Но бывает и так, что душевное состояние «бродяги»-актёра, оторвавшегося от дома и семьи, ведущего дни, как перелётная птица, вовсе уж не такое весёлое, как может показаться со стороны.

3 июля Вахтангов записывает в дневнике: «Не хочется жить, когда видишь нелепости жизни».

Тогда его друзья чувствовали, что в нём живут два человека, две сущности. Он может часами лежать в полном бездействии, равнодушный, безучастный ко всему, погруженный в забвение. Ничего не читает. Лежит так среди дня часа три. Если к нему обращаются, он подчас не отвечает. Он отсутствует. Как будто испытывает отвращение к жизни.

Когда он впадает в такое упадочное настроение, его лучше других понимает Лидия Дейкун и одна из его друзей решается нарушить его публичное одиночество: подходит к нему, всячески старается отвлечь; если же не удаётся, начинает придумывать что-нибудь смешное и смеяться. Её смех всегда приводит его в чувство. Но всё же он долго сопротивляется.

— Уходите.
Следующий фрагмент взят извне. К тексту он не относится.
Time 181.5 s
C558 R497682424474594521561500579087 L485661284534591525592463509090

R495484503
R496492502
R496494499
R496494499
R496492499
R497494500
Уходите.

— Не уйду.

В конце концов она побеждает его своим весельем и добротой, заставляет вскочить с дивана и снова стать «настоящим» Вахтанговым — полным энергии, с загоревшимися глазами, увлекающим всех вулканом творчества, озорства, интереса ко всему.

Оба они, Евгений и Дейкун, понимали: не стоит возвращаться к печальным настроениям душевного упадка, которые культивировало у художественной интеллигенции глухое время общественной реакции, — настроениям, которые Вахтангов, всегда остро чувствовавший веяния современности, выразил в поэме, посвящённой Дейкун, ещё совсем недавно, в 1910 году:

У меня нет слез…
Давно,
И потому я не могу плакать —
Смешно, когда плачет «большой»…
Ну, а если он давно не плакал,
Если его глаза все чаще и чаще режет сухая слеза,
Если в душе его такой страшный покой,
Если безгранично его равнодушие,
Если шаги жизни не тревожат его,
Если мутен взор его и одинока его душа
Так долго, долго…
А потом как-нибудь на эту мёртвую поверхность
Упадёт луч сознания,
Оттает лёд бесстрастия у мёртвой души,
В сердце попадёт свежая кровинка,
В хаос мысли ворвётся живая струйка,
Страшный покой прорвётся звонкой нотой
На миг,
На маленький, короткий миг
И подчеркнёт одиночество,
И застонет душа,
И шелохнётся сердце,
И дрогнет мысль,
Откроются глаза,
И если в этот миг заплачет он,
«Большой», — разве смешно?..
У меня нет слез
Давно,
И поэтому я не могу плакать,
И потому я не могу дать посмеяться другому,
А если он хочет смеяться, я расскажу ему сказку,
Глупую и нескладную,
Но такую смешную и потешную.
У меня нет слез, возьми мою сказку.

Далеко-далеко от людей, на маленьком острове, одиноком и диком, культурой не тронутом, жил-был стройный Иолла.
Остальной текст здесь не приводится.